Clinical predictors of the development of wheezing to asthma in infants and children
Post-hairy branch can cause recurrent wheezing in infants and children, and there are three main clinical types of infant wheezing according to Tuscon, USA [5]. Transient infantile wheeze: wheezing occurs within 3 years of age and no wheezing episodes after 3 years of age; non-allergic wheeze: lower respiratory tract infection with wheezing occurs within 3 years of age and wheezing episodes still occur after 3 years of age, also known as persistent wheezing, this type of child has an allogeneic gene, about 60% of children develop atopy by 6 years of age, 40% do not develop atopy; allergic wheeze: many children who develop allergic asthma. Their first wheeze appears before 6 years of age and can be divided into 2 subtypes:
(1) early-onset allergic wheeze, previously known as persistent wheeze, which appears within 3 years of age.

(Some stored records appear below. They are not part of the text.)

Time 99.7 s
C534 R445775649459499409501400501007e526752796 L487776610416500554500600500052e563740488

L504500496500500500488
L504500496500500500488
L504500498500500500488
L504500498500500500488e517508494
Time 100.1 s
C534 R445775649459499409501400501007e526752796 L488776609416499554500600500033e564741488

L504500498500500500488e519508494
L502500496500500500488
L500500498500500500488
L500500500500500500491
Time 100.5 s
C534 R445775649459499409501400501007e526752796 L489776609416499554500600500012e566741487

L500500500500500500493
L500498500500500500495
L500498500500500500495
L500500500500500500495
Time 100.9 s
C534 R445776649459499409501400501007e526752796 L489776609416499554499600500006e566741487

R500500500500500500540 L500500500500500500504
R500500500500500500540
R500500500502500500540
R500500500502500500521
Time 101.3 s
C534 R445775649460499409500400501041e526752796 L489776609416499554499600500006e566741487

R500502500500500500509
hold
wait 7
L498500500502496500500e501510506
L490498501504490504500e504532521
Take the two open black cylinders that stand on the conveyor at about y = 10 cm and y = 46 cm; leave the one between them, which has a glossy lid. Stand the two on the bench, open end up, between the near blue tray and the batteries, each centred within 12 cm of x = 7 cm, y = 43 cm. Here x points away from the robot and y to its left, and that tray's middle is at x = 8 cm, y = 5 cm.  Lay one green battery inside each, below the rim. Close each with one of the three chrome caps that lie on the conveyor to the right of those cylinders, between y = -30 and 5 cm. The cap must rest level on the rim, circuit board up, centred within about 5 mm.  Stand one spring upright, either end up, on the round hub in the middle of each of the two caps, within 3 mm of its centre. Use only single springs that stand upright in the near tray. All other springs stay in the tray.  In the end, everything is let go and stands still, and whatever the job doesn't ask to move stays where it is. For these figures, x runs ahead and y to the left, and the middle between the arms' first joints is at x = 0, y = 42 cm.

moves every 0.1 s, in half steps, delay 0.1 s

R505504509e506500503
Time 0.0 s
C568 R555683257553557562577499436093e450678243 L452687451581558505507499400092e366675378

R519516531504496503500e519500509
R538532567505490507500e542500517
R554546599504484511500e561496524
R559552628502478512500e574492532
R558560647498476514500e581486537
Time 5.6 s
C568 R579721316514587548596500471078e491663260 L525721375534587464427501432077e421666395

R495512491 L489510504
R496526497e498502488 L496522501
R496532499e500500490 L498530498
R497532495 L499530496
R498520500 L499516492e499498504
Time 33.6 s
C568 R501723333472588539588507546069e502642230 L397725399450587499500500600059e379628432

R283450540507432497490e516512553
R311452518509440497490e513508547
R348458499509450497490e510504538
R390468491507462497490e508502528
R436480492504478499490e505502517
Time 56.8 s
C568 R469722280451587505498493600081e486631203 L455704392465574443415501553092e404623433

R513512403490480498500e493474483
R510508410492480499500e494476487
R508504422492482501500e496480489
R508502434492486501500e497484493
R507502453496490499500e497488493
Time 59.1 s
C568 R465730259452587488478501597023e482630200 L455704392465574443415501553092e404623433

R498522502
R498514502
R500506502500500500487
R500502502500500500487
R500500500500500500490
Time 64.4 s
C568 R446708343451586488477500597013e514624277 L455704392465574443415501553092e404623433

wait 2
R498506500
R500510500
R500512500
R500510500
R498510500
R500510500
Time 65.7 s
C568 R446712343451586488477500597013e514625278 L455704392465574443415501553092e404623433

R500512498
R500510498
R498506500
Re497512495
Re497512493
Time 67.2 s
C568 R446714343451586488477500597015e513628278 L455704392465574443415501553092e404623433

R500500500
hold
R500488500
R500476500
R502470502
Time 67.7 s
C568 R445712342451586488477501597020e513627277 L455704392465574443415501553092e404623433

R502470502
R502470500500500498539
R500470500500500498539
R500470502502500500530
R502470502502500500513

(2) Late onset allergic wheeze, formerly known as late onset wheeze, which occurs after 3 years of age.
Whether wheezing that appears within the first 3 years of life later develops into asthma, castro-rodriguez et al [21] analyzed six parameters (frequency of wheezing, history of eczema, history of parental asthma, allergic rhinitis, eosinophilia, wheezing caused by non-supine sensation) that are more easily available to clinicians and proposed an assessment of asthma predictors, see Table 1
Table 1: Clinical indicators of asthma risk
Primary indicators
Secondary indicators
1 Physician diagnosis of parent with asthma
2 Physician diagnosis of infant with eczema
3 Physician diagnosis of the infant with allergic rhinitis
4, wheezing caused by non-supine sensation
5, EOS ≥ 4%
Strict predictor: early recurrent wheezing (3 or more wheezing episodes) with 1 of 2 major indicators or 2 of 3 minor indicators
Loose predictor: early wheezing episodes with 1 of 2 primary indicators or 2 of 3 secondary indicators
Children with wheezing who met the loose predictors were 2.6-5.5 times more likely to develop asthma by 6-13 years of age than those who did not, with approximately 59% developing asthma by school age, while those who met the strict predictors were 4.3-9.8 times more likely to develop asthma by 6-13 years of age than those who did not, with approximately 76% developing asthma by school age In infants with wheezing who do not have the above strict predictive index, the chance of developing asthma is <5%. Therefore, this can be used clinically as a predictor of the development of asthma in infants and children with wheezing. < p="">In summary, the development of post-hairy asthma is influenced by a number of factors, and the chart by Openshaw PJ et al [22] clearly shows these associations in comparison. A proper understanding of the diagnostic features of asthma in the youngest years and the use of asthma expectancy indicators for the assessment of children with wheezing and timely intervention in children at risk can help stop the onset of asthma.